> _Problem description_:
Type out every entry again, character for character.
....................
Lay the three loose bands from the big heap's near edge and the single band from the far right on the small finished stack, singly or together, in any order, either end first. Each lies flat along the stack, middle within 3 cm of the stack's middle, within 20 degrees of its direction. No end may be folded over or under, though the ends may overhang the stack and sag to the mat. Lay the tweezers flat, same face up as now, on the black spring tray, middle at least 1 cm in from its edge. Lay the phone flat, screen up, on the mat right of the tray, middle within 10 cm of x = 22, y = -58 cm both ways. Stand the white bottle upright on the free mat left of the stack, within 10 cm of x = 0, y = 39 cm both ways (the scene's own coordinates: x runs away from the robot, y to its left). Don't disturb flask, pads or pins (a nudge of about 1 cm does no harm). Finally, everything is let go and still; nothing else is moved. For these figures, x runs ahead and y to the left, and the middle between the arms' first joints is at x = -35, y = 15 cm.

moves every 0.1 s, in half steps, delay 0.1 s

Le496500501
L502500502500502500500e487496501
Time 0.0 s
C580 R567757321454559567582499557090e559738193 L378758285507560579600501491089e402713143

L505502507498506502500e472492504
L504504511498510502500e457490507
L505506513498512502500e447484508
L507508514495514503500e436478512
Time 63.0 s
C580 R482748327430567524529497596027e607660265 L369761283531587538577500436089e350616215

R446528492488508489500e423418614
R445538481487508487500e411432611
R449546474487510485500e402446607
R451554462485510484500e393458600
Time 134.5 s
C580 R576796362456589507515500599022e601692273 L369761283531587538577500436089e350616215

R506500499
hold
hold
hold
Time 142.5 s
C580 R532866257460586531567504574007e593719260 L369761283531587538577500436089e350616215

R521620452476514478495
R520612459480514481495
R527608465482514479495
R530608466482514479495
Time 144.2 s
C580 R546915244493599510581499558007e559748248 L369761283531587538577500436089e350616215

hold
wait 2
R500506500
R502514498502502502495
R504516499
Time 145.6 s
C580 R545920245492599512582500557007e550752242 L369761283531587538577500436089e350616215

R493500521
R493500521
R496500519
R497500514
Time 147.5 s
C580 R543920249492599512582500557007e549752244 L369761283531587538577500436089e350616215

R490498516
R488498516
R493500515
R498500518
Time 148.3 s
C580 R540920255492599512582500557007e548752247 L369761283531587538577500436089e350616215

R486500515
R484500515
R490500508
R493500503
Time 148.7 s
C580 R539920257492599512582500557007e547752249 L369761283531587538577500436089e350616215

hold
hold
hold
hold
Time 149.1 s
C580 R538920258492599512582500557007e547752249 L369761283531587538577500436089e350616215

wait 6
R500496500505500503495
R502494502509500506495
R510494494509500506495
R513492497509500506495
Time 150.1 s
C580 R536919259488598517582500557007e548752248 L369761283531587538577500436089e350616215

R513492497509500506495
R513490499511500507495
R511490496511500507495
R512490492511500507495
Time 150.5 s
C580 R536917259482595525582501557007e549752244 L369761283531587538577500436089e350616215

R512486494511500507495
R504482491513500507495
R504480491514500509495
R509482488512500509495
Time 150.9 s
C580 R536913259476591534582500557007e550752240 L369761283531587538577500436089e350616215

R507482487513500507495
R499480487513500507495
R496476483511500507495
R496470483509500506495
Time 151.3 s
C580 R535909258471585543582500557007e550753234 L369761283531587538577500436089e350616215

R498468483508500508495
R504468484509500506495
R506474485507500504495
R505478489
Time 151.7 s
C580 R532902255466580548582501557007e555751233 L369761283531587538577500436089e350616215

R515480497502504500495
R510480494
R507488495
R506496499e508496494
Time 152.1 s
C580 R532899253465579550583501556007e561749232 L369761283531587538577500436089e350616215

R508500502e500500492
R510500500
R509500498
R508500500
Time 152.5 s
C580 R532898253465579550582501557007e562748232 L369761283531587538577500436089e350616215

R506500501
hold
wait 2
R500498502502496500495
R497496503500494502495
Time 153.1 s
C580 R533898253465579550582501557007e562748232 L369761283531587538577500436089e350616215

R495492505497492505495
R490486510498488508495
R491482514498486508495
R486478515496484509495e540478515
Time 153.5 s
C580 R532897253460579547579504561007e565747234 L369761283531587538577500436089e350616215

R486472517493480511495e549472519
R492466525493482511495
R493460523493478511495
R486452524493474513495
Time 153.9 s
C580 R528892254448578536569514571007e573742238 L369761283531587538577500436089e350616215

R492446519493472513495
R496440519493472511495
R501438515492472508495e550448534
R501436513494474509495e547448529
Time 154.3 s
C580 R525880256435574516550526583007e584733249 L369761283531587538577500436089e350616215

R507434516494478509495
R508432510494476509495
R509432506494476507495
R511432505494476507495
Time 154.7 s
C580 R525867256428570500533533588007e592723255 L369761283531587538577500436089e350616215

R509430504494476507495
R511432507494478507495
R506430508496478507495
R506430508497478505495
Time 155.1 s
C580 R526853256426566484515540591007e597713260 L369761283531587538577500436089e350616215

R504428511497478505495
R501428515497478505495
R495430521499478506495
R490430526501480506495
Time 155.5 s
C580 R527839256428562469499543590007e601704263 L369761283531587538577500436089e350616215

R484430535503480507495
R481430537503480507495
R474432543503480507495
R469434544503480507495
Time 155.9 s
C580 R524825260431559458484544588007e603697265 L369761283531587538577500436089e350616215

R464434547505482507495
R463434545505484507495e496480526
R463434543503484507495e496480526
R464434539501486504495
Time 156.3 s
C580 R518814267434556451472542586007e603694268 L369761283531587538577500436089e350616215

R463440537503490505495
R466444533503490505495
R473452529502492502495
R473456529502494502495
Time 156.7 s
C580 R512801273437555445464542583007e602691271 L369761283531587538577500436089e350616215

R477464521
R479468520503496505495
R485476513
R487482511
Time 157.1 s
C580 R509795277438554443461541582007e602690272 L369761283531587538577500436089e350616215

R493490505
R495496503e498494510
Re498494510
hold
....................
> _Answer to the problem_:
Lay the three loose bands from the big heap's near edge and the single band from the far right on the small finished stack, singly or together, in any order, either end first. Each lies flat along the stack, middle within 3 cm of the stack's middle, within 20 degrees of its direction. No end may be folded over or under, though the ends may overhang the stack and sag to the mat. Lay the tweezers flat, same face up as now, on the black spring tray, middle at least 1 cm in from its edge. Lay the phone flat, screen up, on the mat right of the tray, middle within 10 cm of x = 22, y = -58 cm both ways. Stand the white bottle upright on the free mat left of the stack, within 10 cm of x = 0, y = 39 cm both ways (the scene's own coordinates: x runs away from the robot, y to its left). Don't disturb flask, pads or pins (a nudge of about 1 cm does no harm). Finally, everything is let go and still; nothing else is moved. For these figures, x runs ahead and y to the left, and the middle between the arms' first joints is at x = -35, y = 15 cm.

moves every 0.1 s, in half steps, delay 0.1 s

Le496500501
L502500502500502500500e487496501
Time 0.0 s
C580 R567757321454559567582499557090e559738193 L378758285507560579600501491089e402713143

L505502507498506502500e472492504
L504504511498510502500e457490507
L505506513498512502500e447484508
L507508514495514503500e436478512
Time 63.0 s
C580 R482748327430567524529497596027e607660265 L369761283531587538577500436089e350616215

R446528492488508489500e423418614
R445538481487508487500e411432611
R449546474487510485500e402446607
R451554462485510484500e393458600
Time 134.5 s
C580 R576796362456589507515500599022e601692273 L369761283531587538577500436089e350616215

R506500499
hold
hold
hold
Time 142.5 s
C580 R532866257460586531567504574007e593719260 L369761283531587538577500436089e350616215

R521620452476514478495
R520612459480514481495
R527608465482514479495
R530608466482514479495
Time 144.2 s
C580 R546915244493599510581499558007e559748248 L369761283531587538577500436089e350616215

hold
wait 2
R500506500
R502514498502502502495
R504516499
Time 145.6 s
C580 R545920245492599512582500557007e550752242 L369761283531587538577500436089e350616215

R493500521
R493500521
R496500519
R497500514
Time 147.5 s
C580 R543920249492599512582500557007e549752244 L369761283531587538577500436089e350616215

R490498516
R488498516
R493500515
R498500518
Time 148.3 s
C580 R540920255492599512582500557007e548752247 L369761283531587538577500436089e350616215

R486500515
R484500515
R490500508
R493500503
Time 148.7 s
C580 R539920257492599512582500557007e547752249 L369761283531587538577500436089e350616215

hold
hold
hold
hold
Time 149.1 s
C580 R538920258492599512582500557007e547752249 L369761283531587538577500436089e350616215

wait 6
R500496500505500503495
R502494502509500506495
R510494494509500506495
R513492497509500506495
Time 150.1 s
C580 R536919259488598517582500557007e548752248 L369761283531587538577500436089e350616215

R513492497509500506495
R513490499511500507495
R511490496511500507495
R512490492511500507495
Time 150.5 s
C580 R536917259482595525582501557007e549752244 L369761283531587538577500436089e350616215

R512486494511500507495
R504482491513500507495
R504480491514500509495
R509482488512500509495
Time 150.9 s
C580 R536913259476591534582500557007e550752240 L369761283531587538577500436089e350616215

R507482487513500507495
R499480487513500507495
R496476483511500507495
R496470483509500506495
Time 151.3 s
C580 R535909258471585543582500557007e550753234 L369761283531587538577500436089e350616215

R498468483508500508495
R504468484509500506495
R506474485507500504495
R505478489
Time 151.7 s
C580 R532902255466580548582501557007e555751233 L369761283531587538577500436089e350616215

R515480497502504500495
R510480494
R507488495
R506496499e508496494
Time 152.1 s
C580 R532899253465579550583501556007e561749232 L369761283531587538577500436089e350616215

R508500502e500500492
R510500500
R509500498
R508500500
Time 152.5 s
C580 R532898253465579550582501557007e562748232 L369761283531587538577500436089e350616215

R506500501
hold
wait 2
R500498502502496500495
R497496503500494502495
Time 153.1 s
C580 R533898253465579550582501557007e562748232 L369761283531587538577500436089e350616215

R495492505497492505495
R490486510498488508495
R491482514498486508495
R486478515496484509495e540478515
Time 153.5 s
C580 R532897253460579547579504561007e565747234 L369761283531587538577500436089e350616215

R486472517493480511495e549472519
R492466525493482511495
R493460523493478511495
R486452524493474513495
Time 153.9 s
C580 R528892254448578536569514571007e573742238 L369761283531587538577500436089e350616215

R492446519493472513495
R496440519493472511495
R501438515492472508495e550448534
R501436513494474509495e547448529
Time 154.3 s
C580 R525880256435574516550526583007e584733249 L369761283531587538577500436089e350616215

R507434516494478509495
R508432510494476509495
R509432506494476507495
R511432505494476507495
Time 154.7 s
C580 R525867256428570500533533588007e592723255 L369761283531587538577500436089e350616215

R509430504494476507495
R511432507494478507495
R506430508496478507495
R506430508497478505495
Time 155.1 s
C580 R526853256426566484515540591007e597713260 L369761283531587538577500436089e350616215

R504428511497478505495
R501428515497478505495
R495430521499478506495
R490430526501480506495
Time 155.5 s
C580 R527839256428562469499543590007e601704263 L369761283531587538577500436089e350616215

R484430535503480507495
R481430537503480507495
R474432543503480507495
R469434544503480507495
Time 155.9 s
C580 R524825260431559458484544588007e603697265 L369761283531587538577500436089e350616215

R464434547505482507495
R463434545505484507495e496480526
R463434543503484507495e496480526
R464434539501486504495
Time 156.3 s
C580 R518814267434556451472542586007e603694268 L369761283531587538577500436089e350616215

R463440537503490505495
R466444533503490505495
R473452529502492502495
R473456529502494502495
Time 156.7 s
C580 R512801273437555445464542583007e602691271 L369761283531587538577500436089e350616215

R477464521
R479468520503496505495
R485476513
R487482511
Time 157.1 s
C580 R509795277438554443461541582007e602690272 L369761283531587538577500436089e350616215

R493490505
R495496503e498494510
Re498494510
hold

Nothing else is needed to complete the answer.